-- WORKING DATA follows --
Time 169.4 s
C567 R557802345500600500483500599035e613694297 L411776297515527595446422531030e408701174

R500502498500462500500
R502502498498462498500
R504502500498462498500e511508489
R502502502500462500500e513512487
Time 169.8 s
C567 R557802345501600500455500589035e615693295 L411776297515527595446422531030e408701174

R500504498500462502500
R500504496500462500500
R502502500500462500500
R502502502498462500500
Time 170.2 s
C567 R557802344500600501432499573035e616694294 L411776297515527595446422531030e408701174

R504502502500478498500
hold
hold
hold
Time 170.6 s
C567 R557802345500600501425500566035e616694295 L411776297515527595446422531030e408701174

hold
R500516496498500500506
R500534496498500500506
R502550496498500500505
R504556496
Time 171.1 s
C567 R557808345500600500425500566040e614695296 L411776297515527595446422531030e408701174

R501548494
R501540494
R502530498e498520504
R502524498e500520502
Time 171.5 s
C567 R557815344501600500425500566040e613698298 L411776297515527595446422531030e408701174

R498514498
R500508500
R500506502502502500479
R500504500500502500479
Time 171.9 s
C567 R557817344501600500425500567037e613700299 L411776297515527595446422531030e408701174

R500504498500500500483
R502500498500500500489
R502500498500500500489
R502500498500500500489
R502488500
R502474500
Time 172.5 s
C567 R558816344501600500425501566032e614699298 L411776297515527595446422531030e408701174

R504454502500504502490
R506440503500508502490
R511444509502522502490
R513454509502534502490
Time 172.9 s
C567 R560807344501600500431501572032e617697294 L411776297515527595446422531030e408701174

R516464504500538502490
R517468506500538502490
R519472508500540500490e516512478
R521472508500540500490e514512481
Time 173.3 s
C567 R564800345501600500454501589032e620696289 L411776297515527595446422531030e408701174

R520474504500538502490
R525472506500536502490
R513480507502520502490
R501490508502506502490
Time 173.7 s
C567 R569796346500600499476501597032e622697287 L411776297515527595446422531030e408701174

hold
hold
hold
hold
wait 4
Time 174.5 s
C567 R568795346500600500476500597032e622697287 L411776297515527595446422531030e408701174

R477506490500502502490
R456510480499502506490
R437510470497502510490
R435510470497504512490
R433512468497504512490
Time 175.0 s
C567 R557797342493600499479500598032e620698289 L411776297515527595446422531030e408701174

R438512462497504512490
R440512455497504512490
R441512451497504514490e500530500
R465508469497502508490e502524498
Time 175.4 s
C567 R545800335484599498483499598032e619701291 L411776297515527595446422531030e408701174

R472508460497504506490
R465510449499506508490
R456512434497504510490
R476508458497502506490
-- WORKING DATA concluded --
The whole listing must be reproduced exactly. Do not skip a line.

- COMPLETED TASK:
Time 169.4 s
C567 R557802345500600500483500599035e613694297 L411776297515527595446422531030e408701174

R500502498500462500500
R502502498498462498500
R504502500498462498500e511508489
R502502502500462500500e513512487
Time 169.8 s
C567 R557802345501600500455500589035e615693295 L411776297515527595446422531030e408701174

R500504498500462502500
R500504496500462500500
R502502500500462500500
R502502502498462500500
Time 170.2 s
C567 R557802344500600501432499573035e616694294 L411776297515527595446422531030e408701174

R504502502500478498500
hold
hold
hold
Time 170.6 s
C567 R557802345500600501425500566035e616694295 L411776297515527595446422531030e408701174

hold
R500516496498500500506
R500534496498500500506
R502550496498500500505
R504556496
Time 171.1 s
C567 R557808345500600500425500566040e614695296 L411776297515527595446422531030e408701174

R501548494
R501540494
R502530498e498520504
R502524498e500520502
Time 171.5 s
C567 R557815344501600500425500566040e613698298 L411776297515527595446422531030e408701174

R498514498
R500508500
R500506502502502500479
R500504500500502500479
Time 171.9 s
C567 R557817344501600500425500567037e613700299 L411776297515527595446422531030e408701174

R500504498500500500483
R502500498500500500489
R502500498500500500489
R502500498500500500489
R502488500
R502474500
Time 172.5 s
C567 R558816344501600500425501566032e614699298 L411776297515527595446422531030e408701174

R504454502500504502490
R506440503500508502490
R511444509502522502490
R513454509502534502490
Time 172.9 s
C567 R560807344501600500431501572032e617697294 L411776297515527595446422531030e408701174

R516464504500538502490
R517468506500538502490
R519472508500540500490e516512478
R521472508500540500490e514512481
Time 173.3 s
C567 R564800345501600500454501589032e620696289 L411776297515527595446422531030e408701174

R520474504500538502490
R525472506500536502490
R513480507502520502490
R501490508502506502490
Time 173.7 s
C567 R569796346500600499476501597032e622697287 L411776297515527595446422531030e408701174

hold
hold
hold
hold
wait 4
Time 174.5 s
C567 R568795346500600500476500597032e622697287 L411776297515527595446422531030e408701174

R477506490500502502490
R456510480499502506490
R437510470497502510490
R435510470497504512490
R433512468497504512490
Time 175.0 s
C567 R557797342493600499479500598032e620698289 L411776297515527595446422531030e408701174

R438512462497504512490
R440512455497504512490
R441512451497504514490e500530500
R465508469497502508490e502524498
Time 175.4 s
C567 R545800335484599498483499598032e619701291 L411776297515527595446422531030e408701174

R472508460497504506490
R465510449499506508490
R456512434497504510490
R476508458497502506490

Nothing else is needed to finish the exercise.